Nach Paragraf 23, 1a der Straßenverkehrsordnung (StVO) darf ein Mobiltelefon während der Fahrzeugführung nur nutzen, wer es hierzu nicht in die Hand nimmt. Seit 2017 gilt das für alle elektronischen Geräte zur Kommunikation, Information oder Organisation. Es drohen bis zu 200 Euro Bußgeld, ein bis zwei Punkte und gegebenenfalls ein Fahrverbot.

„Doch nur zehn Prozent der Befragten wussten eine richtige Antwort auf die Frage nach der Bußgeldhöhe bei Handyverstößen“, sagt Lucie Bakker, Schadenvorständin der Allianz Versicherungs-AG. „Im Schnitt schätzten sie die Bußgeldhöhe geringer ein, als sie ist. Jede beziehungsweise jeder Zehnte nannte eine Bußgeldhöhe von unter 50 Euro. Und zwei von drei gaben von vornherein an, keine Ahnung zu haben.“ Zugleich wird der Griff zum Smartphone am Steuer immer häufiger.

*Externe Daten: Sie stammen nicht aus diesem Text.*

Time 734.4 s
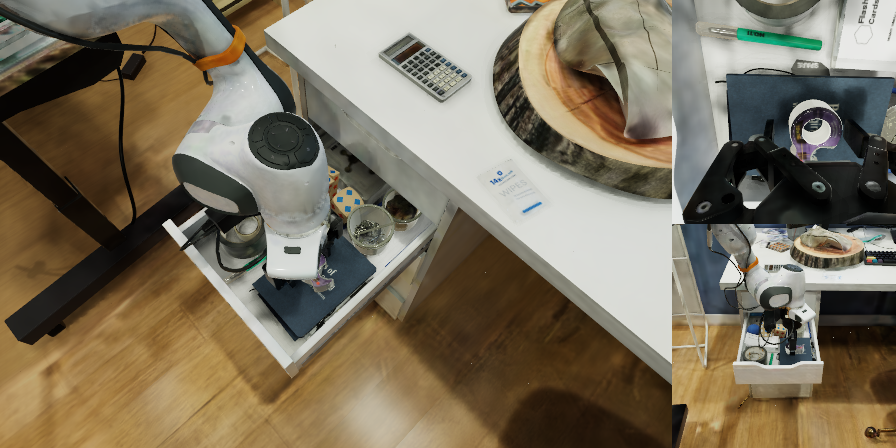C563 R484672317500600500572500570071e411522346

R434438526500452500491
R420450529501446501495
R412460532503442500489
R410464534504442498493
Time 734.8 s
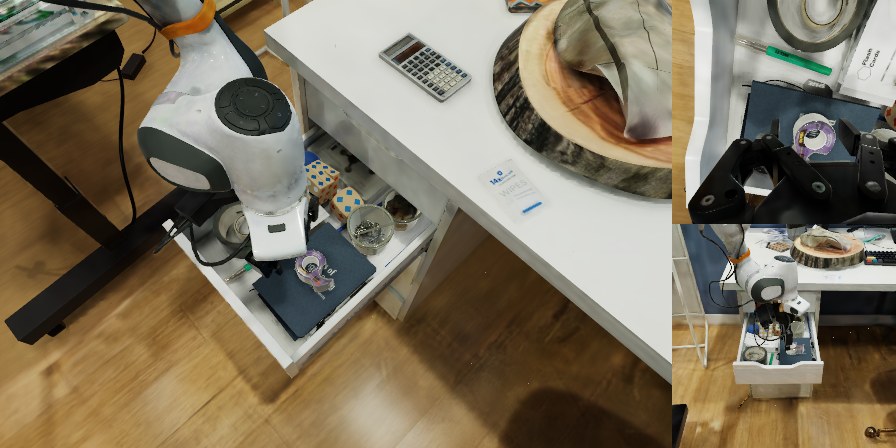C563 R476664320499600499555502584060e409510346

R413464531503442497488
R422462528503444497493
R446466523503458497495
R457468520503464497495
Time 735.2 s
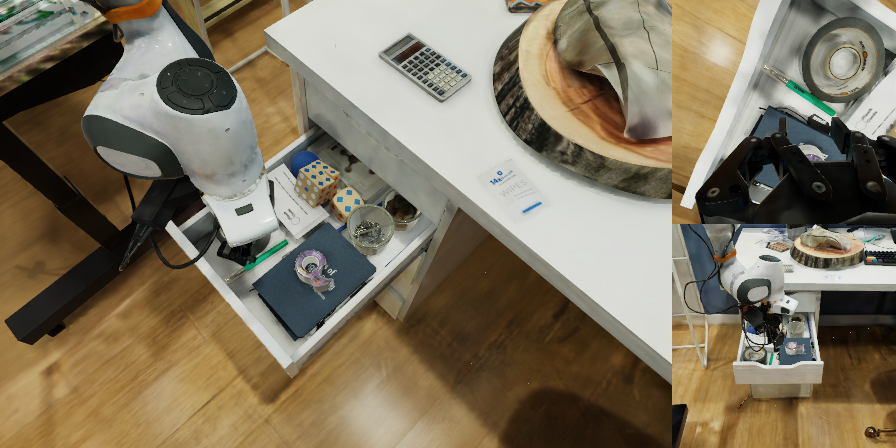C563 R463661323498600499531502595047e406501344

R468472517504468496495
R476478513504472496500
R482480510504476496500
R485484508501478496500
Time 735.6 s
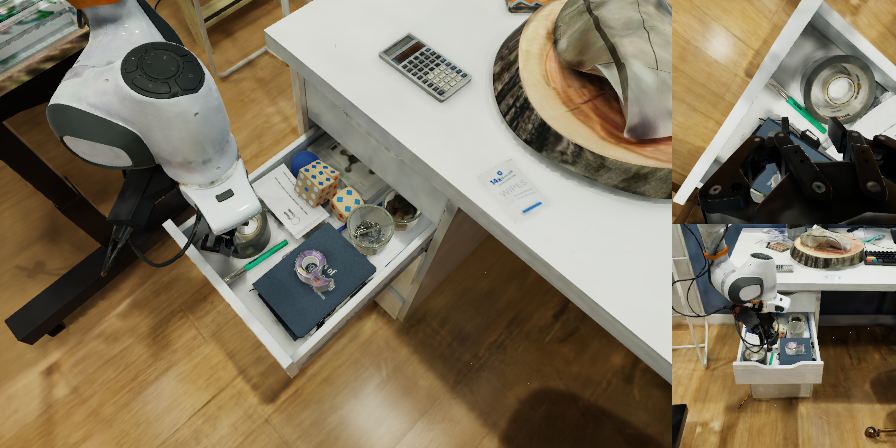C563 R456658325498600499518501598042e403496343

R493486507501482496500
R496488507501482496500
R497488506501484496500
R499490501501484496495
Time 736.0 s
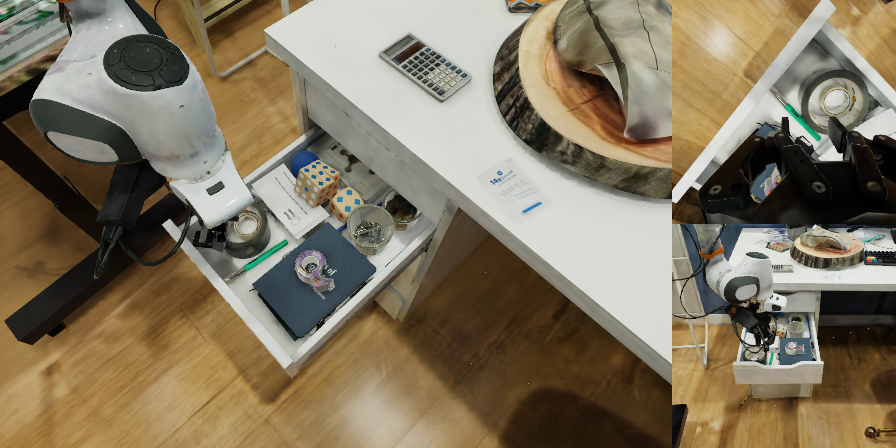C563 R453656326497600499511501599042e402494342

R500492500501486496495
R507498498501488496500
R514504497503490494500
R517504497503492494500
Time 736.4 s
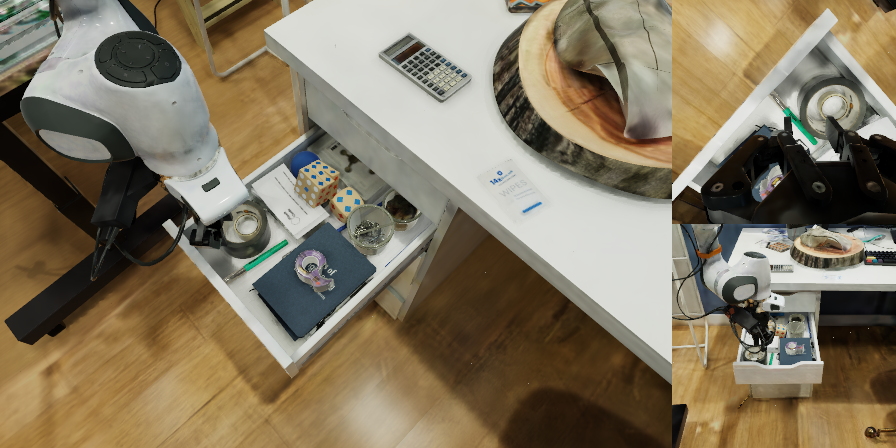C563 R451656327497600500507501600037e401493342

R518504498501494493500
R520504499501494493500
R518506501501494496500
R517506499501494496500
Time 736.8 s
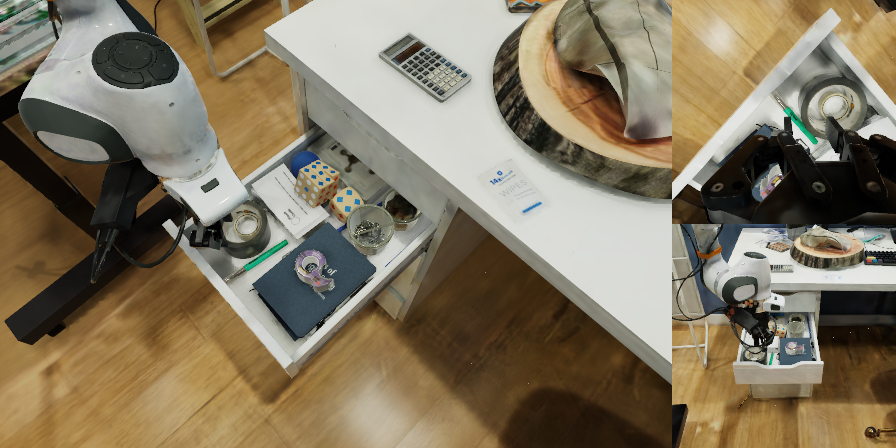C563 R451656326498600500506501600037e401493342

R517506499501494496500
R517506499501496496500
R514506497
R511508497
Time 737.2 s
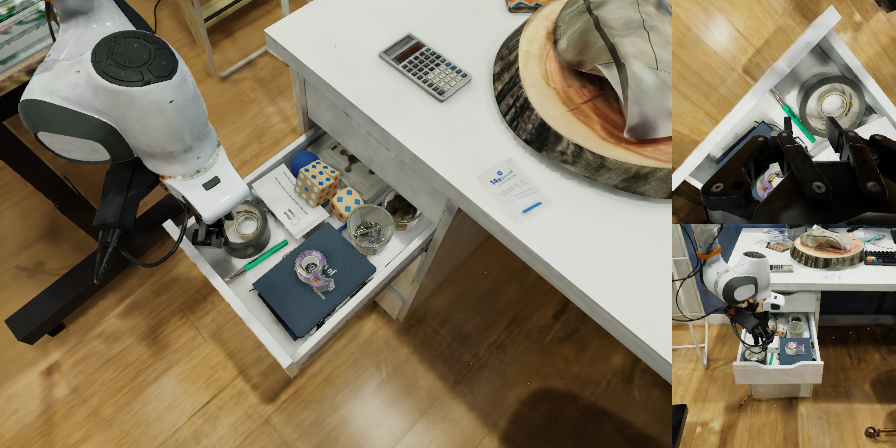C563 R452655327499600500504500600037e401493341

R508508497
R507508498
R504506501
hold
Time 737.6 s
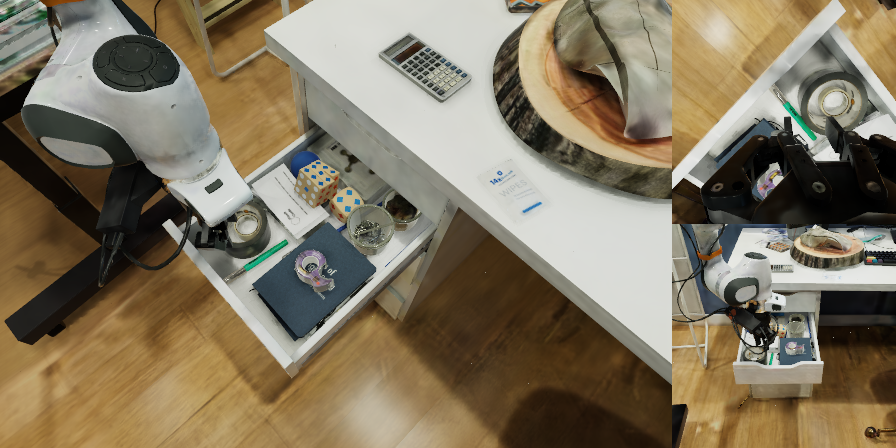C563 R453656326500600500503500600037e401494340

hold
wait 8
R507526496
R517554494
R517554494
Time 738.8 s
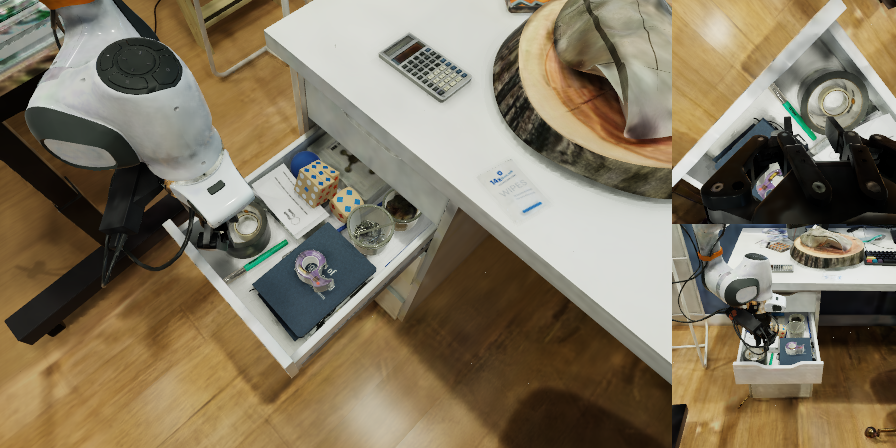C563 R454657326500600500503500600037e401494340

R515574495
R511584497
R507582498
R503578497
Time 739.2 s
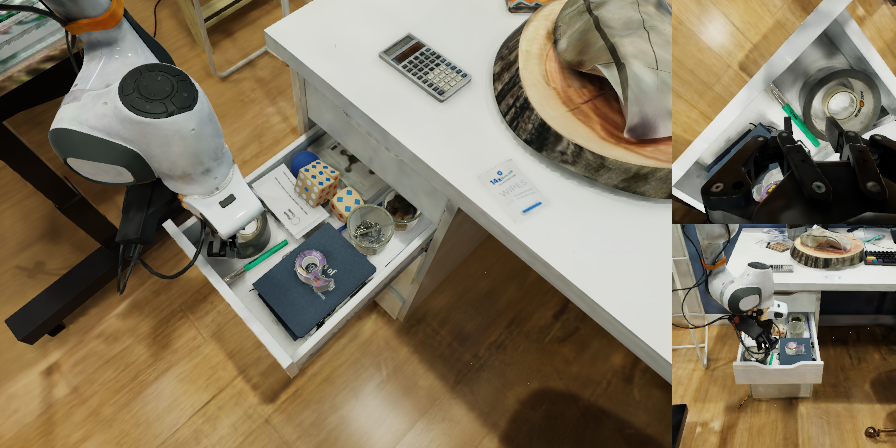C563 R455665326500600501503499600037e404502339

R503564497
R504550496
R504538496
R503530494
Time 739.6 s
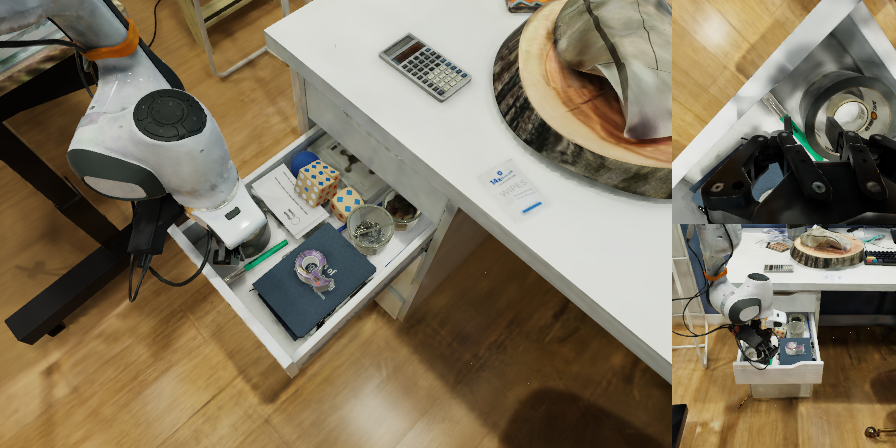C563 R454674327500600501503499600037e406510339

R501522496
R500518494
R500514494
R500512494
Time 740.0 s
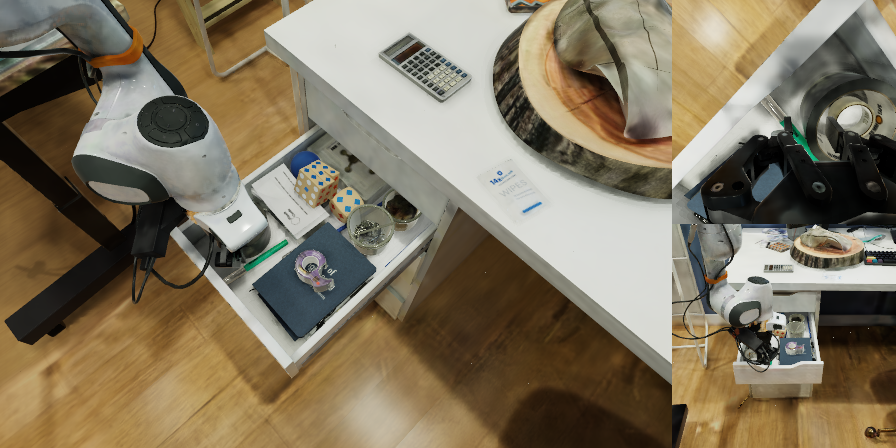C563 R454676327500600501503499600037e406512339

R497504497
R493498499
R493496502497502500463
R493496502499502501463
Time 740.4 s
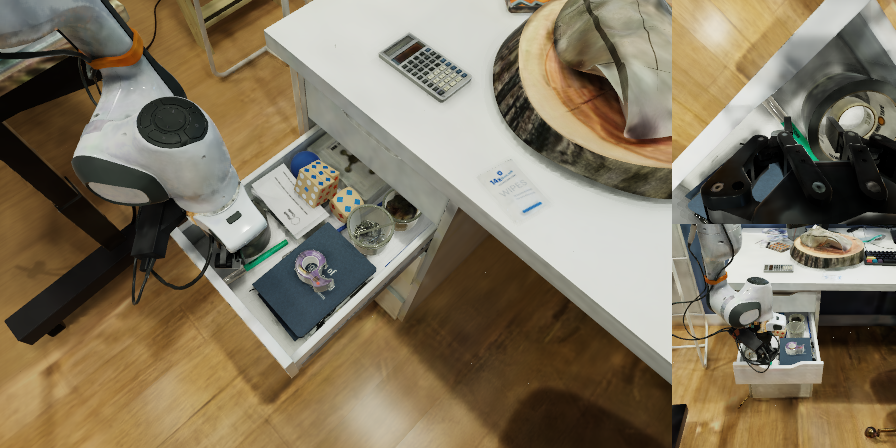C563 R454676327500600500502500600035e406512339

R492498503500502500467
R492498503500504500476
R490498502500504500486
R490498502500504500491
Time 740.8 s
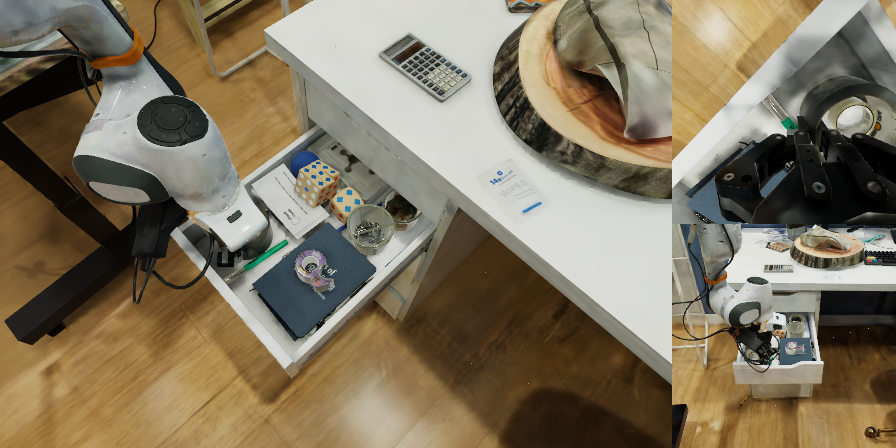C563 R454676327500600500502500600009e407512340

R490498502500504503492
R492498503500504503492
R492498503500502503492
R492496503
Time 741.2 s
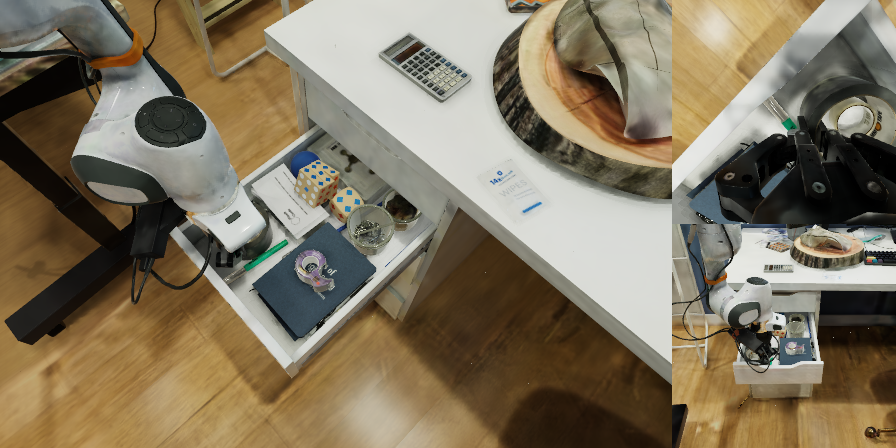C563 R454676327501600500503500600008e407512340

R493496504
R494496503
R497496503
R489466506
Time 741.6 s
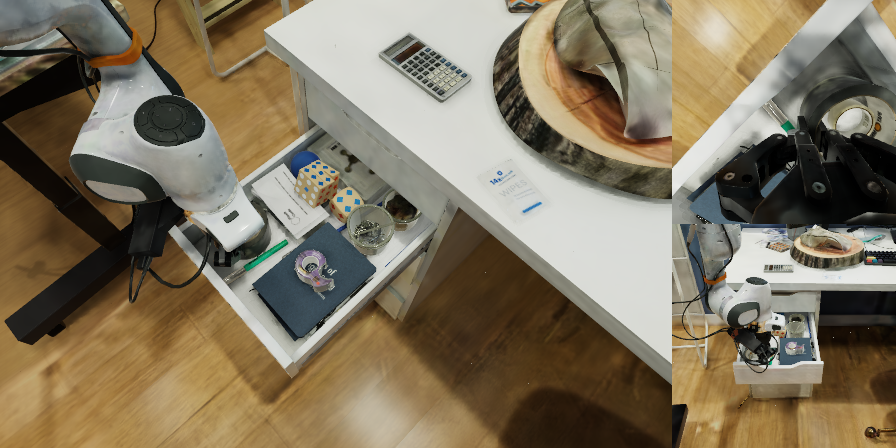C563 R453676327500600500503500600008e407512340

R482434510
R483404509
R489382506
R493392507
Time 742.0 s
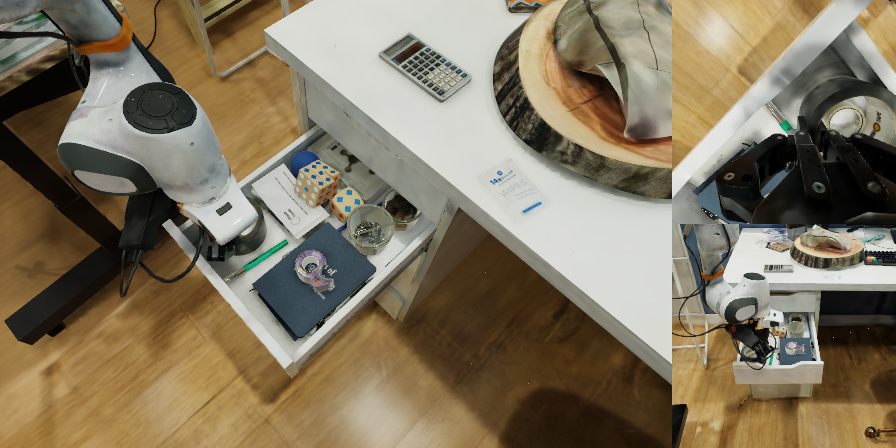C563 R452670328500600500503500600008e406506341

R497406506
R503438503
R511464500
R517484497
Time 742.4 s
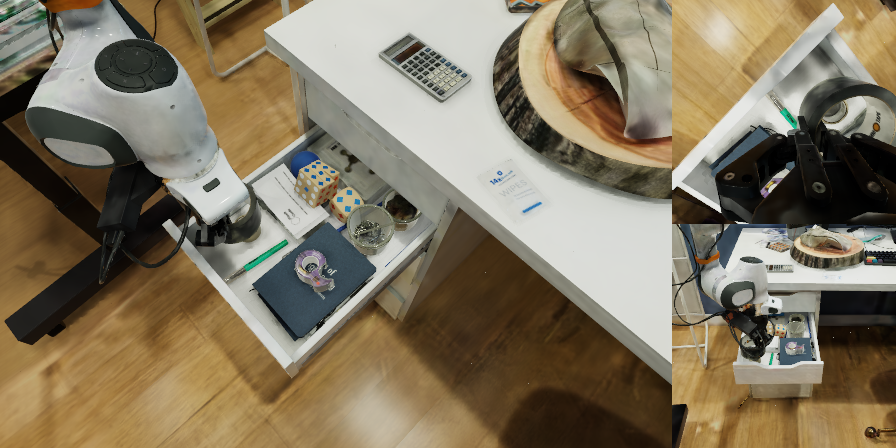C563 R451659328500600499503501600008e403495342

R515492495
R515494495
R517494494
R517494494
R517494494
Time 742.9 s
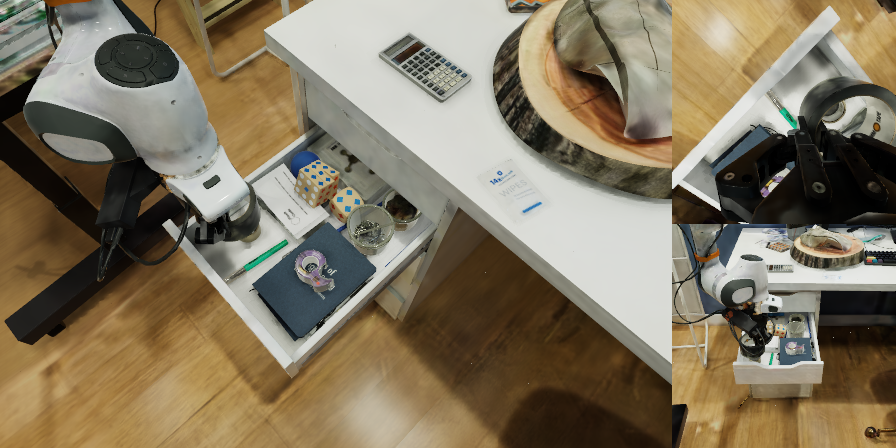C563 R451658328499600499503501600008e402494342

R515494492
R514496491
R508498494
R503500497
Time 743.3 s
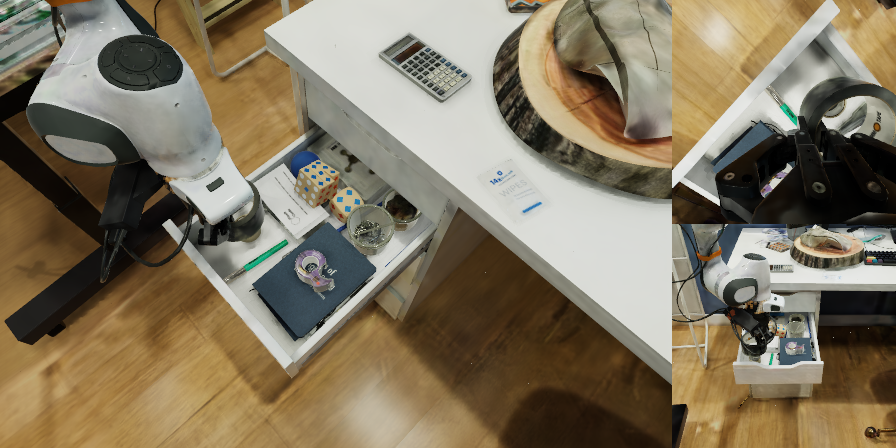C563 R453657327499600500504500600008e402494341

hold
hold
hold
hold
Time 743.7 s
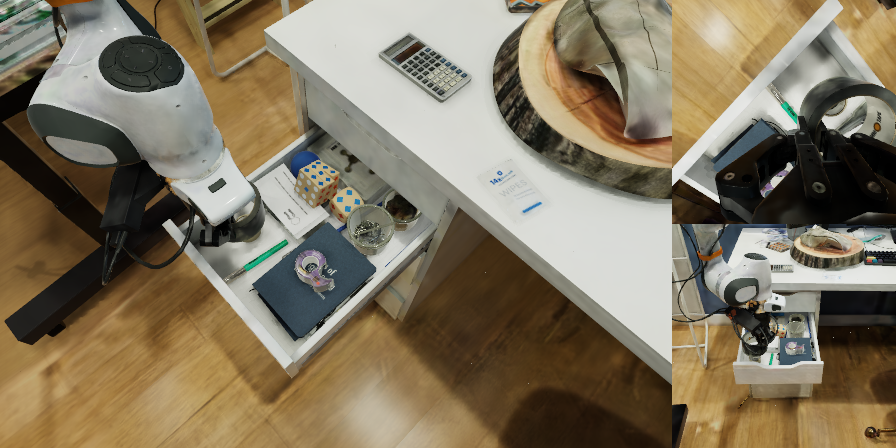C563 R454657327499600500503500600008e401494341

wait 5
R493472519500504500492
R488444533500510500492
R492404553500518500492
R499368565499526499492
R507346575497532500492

Bordcomputer bedienen – gefährlicher Blindflug

Die Pflichten für Fahrzeugführerinnen und Fahrzeugführer verlangen nach Paragraf 23, 1a Nr. 2b StVO, dass zur Bedienung verbauter oder verankerter elektronischer Geräte bei der Fahrt nur ein „kurzer“ Blick auf die Geräte gerichtet werden darf. „Weniger als die Hälfte der Befragten kannte diese Formulierung“, so Christoph Lauterwasser, Leiter des AZT. „Dass diese Maßgabe wenig bekannt ist, wäre noch zu verstehen. Aber 29 Prozent aller Befragten waren der Meinung, der Blick zum Gerät dürfe so lange dauern wie für die Bedienung erforderlich.“

Aus Sicht des Allianz Zentrum für Technik liegt auch in solchen Wissensdefiziten ein Grund für die hohe Zahl gefährlicher und vor allem gefährlich langer Aktivitäten, die Fahrerinnen und Fahrer beim Fahren mit technischen Geräten ausführen, sei es am Handy oder am Bordcomputer.

Rechtswissen ist Sicherheitswissen

„Dass schon wenige Sekunden Ablenkung zu einem langen Blindflug mit dem Auto führen, ist den meisten Menschen inzwischen bewusst, bei 50 km/h werden jede Sekunde 14 Meter zurückgelegt, bei Tempo 130 sind das schon 36 Meter“, so Lauterwasser. „Die Verkehrssicherheitsarbeit hat hier in den letzten Jahren sehr viel Aufklärung geleistet. Darüber hinaus sehen wir aber große
Wissenslücken bei rechtlichen Regelungen, den Konsequenzen bei ihrer Übertretung und beim Verständnis, was Technik leisten kann und was nicht.“ Aus Sicht der Allianz können konkrete Kampagnen gegen Ablenkung am Steuer, die alle Verkehrsteilnehmer stärker auf diese Risiken hinweisen, noch einiges bewirken.